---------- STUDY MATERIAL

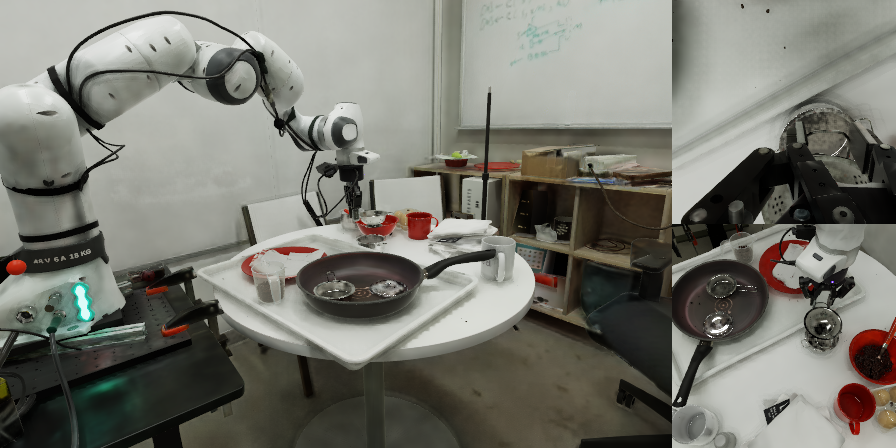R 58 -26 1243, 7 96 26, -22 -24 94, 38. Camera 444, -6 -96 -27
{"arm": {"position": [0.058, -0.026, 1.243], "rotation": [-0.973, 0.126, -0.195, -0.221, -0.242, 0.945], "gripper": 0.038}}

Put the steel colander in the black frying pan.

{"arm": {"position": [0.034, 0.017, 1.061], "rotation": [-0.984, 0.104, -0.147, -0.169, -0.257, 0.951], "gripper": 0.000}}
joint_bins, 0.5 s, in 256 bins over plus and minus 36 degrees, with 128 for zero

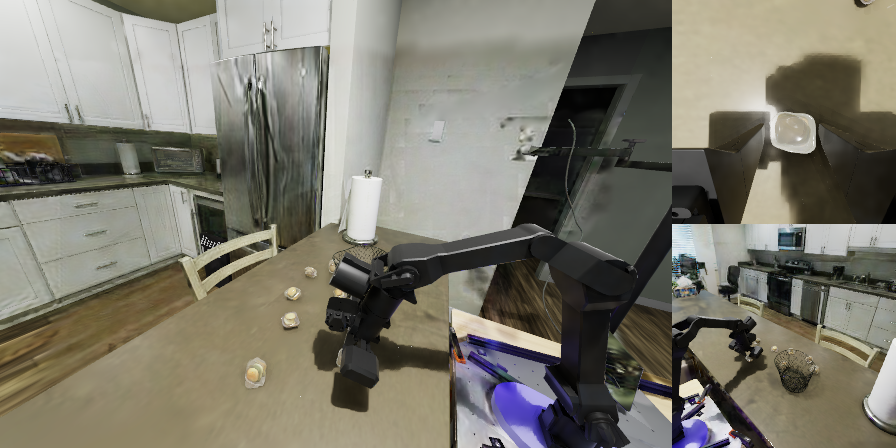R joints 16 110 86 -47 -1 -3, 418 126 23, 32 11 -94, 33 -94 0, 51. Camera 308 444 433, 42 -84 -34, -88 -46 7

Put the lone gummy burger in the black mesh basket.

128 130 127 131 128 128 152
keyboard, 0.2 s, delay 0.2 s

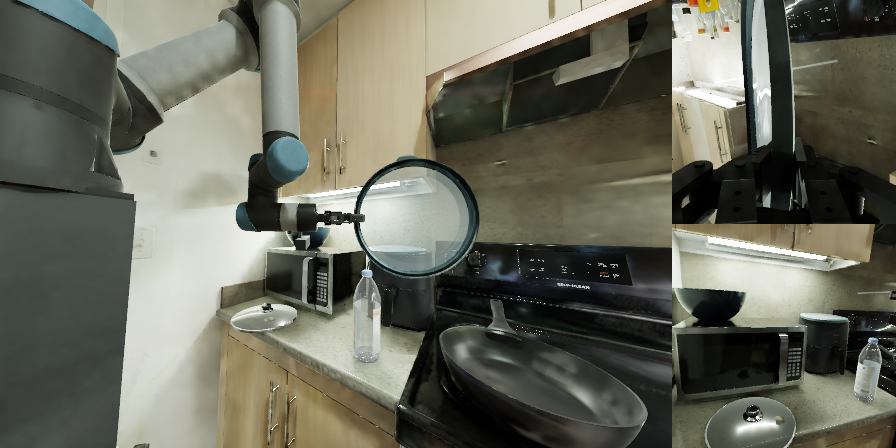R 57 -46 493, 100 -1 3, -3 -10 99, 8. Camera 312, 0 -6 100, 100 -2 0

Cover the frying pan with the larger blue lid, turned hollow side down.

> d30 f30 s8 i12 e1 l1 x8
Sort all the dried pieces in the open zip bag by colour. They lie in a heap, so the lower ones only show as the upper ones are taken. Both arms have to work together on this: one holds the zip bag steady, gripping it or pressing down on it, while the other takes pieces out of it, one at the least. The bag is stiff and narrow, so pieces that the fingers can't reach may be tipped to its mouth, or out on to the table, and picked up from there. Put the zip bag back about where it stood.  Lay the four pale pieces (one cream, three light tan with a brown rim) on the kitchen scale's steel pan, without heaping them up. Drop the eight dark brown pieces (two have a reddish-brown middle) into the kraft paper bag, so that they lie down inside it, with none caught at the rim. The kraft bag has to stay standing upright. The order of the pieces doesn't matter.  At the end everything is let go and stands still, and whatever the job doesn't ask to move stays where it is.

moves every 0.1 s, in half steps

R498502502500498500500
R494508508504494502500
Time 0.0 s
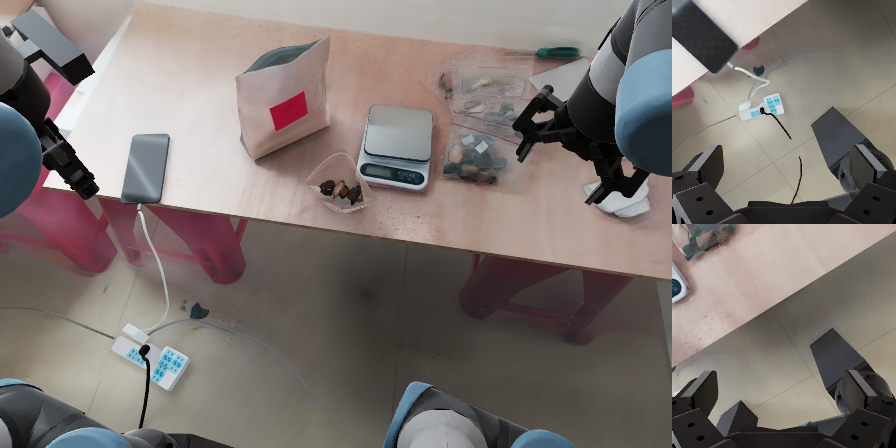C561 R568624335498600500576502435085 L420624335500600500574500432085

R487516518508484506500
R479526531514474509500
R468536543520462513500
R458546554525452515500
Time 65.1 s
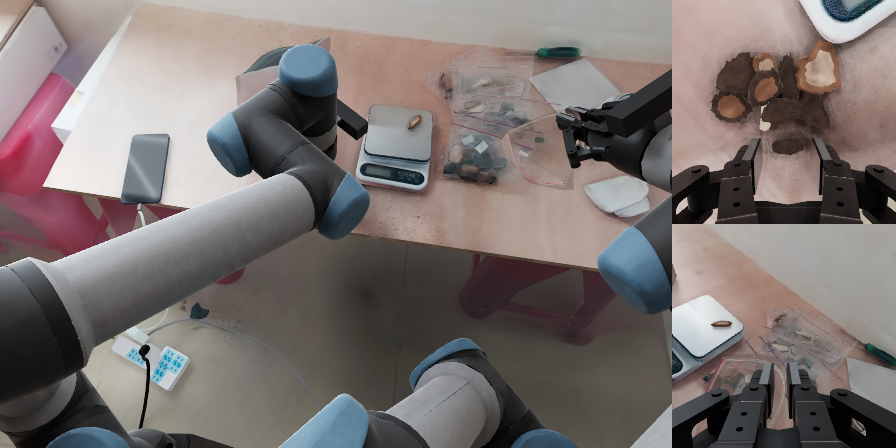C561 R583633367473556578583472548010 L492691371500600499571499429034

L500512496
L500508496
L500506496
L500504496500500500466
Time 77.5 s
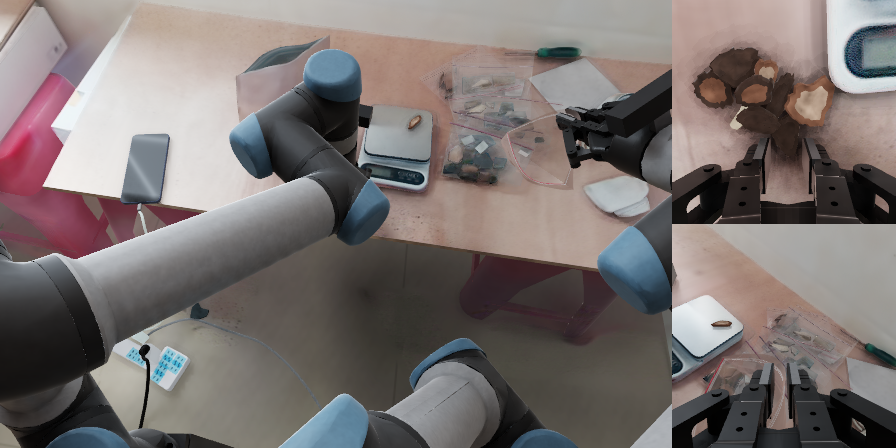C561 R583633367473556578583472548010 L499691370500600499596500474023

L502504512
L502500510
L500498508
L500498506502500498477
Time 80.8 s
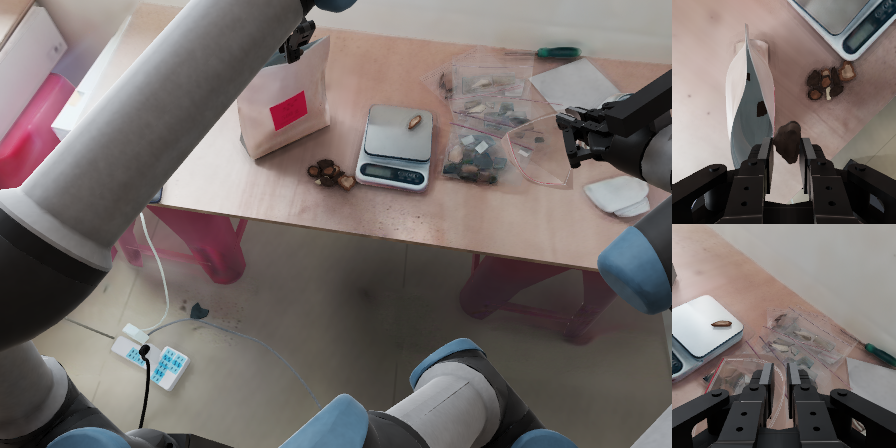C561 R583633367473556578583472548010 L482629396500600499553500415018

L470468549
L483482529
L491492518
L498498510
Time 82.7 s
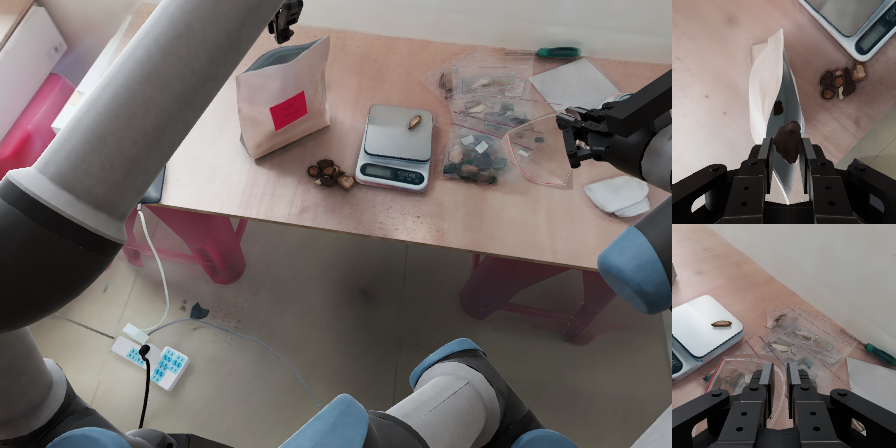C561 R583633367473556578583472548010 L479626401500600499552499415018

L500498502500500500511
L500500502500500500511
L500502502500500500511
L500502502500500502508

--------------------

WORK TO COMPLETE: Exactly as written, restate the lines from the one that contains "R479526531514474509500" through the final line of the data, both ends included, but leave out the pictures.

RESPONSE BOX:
R479526531514474509500
R468536543520462513500
R458546554525452515500
Time 65.1 s
C561 R583633367473556578583472548010 L492691371500600499571499429034

L500512496
L500508496
L500506496
L500504496500500500466
Time 77.5 s
C561 R583633367473556578583472548010 L499691370500600499596500474023

L502504512
L502500510
L500498508
L500498506502500498477
Time 80.8 s
C561 R583633367473556578583472548010 L482629396500600499553500415018

L470468549
L483482529
L491492518
L498498510
Time 82.7 s
C561 R583633367473556578583472548010 L479626401500600499552499415018

L500498502500500500511
L500500502500500500511
L500502502500500500511
L500502502500500502508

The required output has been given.